President announces pay freeze for government workers and slashes projects designed to help the poor and the environment
Barack Obama is poised to announce $1.1tn (£687bn) in budget cuts tomorrow in a 10-year deficit reduction plan to avert a budget crisis and silence the conservative opposition.
In his third annual budget, Obama is expected to introduce a five-year freeze on discretionary spending and a pay freeze for government workers. Severe cuts are expected to many programmes that have previously had the president's support. Home energy assistance for low-income families would be halved, and an initiative to restore the environmental health of the Great Lakes would be reduced by a quarter. The community development block grant, which goes to state governments to develop low-income areas, and funding for the Forest Service, stewards of the forests, are also likely to be cut.
However, the cuts will have only a marginal impact on the national debt, which stands at $14.1tn. The 10-year deficit reduction would be less than the total projected deficit for 2011 alone, which the non-partisan Congressional Budget Office estimates will be $1.48tn. The budget will not contain proposals to tackle areas of major spending in the US budget, such as social security.
The cuts will begin in October and extend over the next decade. Most savings will come from spending cuts. Even the Pentagon, often considered untouchable, will face cuts.
The military will not be subject to the same spending freeze as other government bodies but Obama is expected to follow Defence Secretary Robert Gates's proposal to slash spending at the Pentagon by $78bn over the next five years. As well as savings from troop withdrawals from Iraq, weapons programmes – including a new engine for the joint-strike fighter initiative backed by the UK and Canada among others – are also on the chopping block.
The cuts are unlikely to appease the Republican opposition, which is already calling for $100bn in budget cuts for this year alone. Law enforcement, environmental protection, renewable energy, transportation and housing grants would all be cut severely under its proposals.
November's election gains by Republicans backed by the conservative Tea Party movement have increased pressure on both Democrats and Republicans for aggressive cost-cutting.
The Republicans' proposed spending cuts for 2011 were rejected by recently elected conservatives as too small, forcing the House Speaker, John Boehner, to propose even deeper cuts. The 2011 budget has yet to be passed by Congress and tomorrow's budget is expected to further intensify the debate.
Speaking on NBC's Meet the Press, Boehner said Obama's budget would "continue to destroy jobs".
"The president wants to talk about winning the future," he said. "This isn't winning the future – it's spending the future. We're broke. What's really dangerous is if we continue to do nothing and allow the status quo to stay in place."
The Republicans are also set to clash with Obama over proposals to reform the Bush-era tax cuts. The Treasury has estimated that making the tax cuts permanent for everyone would cost it $3.7tn in lost revenues over 10 years. Obama is planning to extend the cuts, but not for people whose taxable income is more than $250,000 a year.

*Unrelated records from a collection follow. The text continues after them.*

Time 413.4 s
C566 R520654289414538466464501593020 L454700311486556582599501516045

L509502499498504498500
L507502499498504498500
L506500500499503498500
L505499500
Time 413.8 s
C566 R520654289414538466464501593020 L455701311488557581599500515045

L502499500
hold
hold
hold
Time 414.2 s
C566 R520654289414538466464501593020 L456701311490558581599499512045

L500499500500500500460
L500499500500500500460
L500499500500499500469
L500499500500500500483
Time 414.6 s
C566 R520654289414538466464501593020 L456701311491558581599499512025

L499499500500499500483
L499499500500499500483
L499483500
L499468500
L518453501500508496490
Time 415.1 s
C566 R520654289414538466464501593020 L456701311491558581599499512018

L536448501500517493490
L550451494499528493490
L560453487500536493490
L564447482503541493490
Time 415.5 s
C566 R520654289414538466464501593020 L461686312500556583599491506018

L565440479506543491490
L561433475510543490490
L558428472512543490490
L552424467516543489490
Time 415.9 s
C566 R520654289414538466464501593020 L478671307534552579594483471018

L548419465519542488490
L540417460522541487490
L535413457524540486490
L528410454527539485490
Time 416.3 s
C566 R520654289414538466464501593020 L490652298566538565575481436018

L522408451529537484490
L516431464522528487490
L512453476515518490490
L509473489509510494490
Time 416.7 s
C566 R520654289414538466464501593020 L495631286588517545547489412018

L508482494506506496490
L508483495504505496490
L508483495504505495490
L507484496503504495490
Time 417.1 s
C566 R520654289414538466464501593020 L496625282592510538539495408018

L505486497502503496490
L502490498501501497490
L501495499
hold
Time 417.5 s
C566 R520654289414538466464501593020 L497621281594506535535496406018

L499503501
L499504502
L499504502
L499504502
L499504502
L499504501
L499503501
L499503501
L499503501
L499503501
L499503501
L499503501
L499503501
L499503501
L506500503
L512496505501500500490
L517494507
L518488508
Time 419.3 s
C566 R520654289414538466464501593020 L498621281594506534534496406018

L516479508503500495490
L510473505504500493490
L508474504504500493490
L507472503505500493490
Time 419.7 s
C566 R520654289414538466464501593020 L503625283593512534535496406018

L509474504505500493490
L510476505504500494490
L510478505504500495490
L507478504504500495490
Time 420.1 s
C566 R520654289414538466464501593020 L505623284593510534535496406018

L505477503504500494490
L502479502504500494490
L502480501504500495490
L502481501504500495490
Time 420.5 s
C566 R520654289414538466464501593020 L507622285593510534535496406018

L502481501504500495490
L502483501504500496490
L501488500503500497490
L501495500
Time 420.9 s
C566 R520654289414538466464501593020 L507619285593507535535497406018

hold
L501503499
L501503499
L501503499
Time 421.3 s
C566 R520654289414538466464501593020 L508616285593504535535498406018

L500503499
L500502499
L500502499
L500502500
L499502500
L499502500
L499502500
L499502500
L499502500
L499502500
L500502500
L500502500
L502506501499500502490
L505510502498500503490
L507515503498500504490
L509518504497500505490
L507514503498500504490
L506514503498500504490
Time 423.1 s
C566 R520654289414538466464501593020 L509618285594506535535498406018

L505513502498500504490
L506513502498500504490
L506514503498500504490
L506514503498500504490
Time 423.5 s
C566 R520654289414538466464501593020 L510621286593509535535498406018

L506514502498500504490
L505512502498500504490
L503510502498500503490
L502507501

In his weekly Saturday address the president said: "Families across this country understand what it takes to manage a budget. They understand what it takes to make ends meet without forgoing important investments like education. Well, it's time Washington acted as responsibly as our families do."
In December, the White House's bipartisan deficit-reduction commission said the US needed to make $4tn in reductions.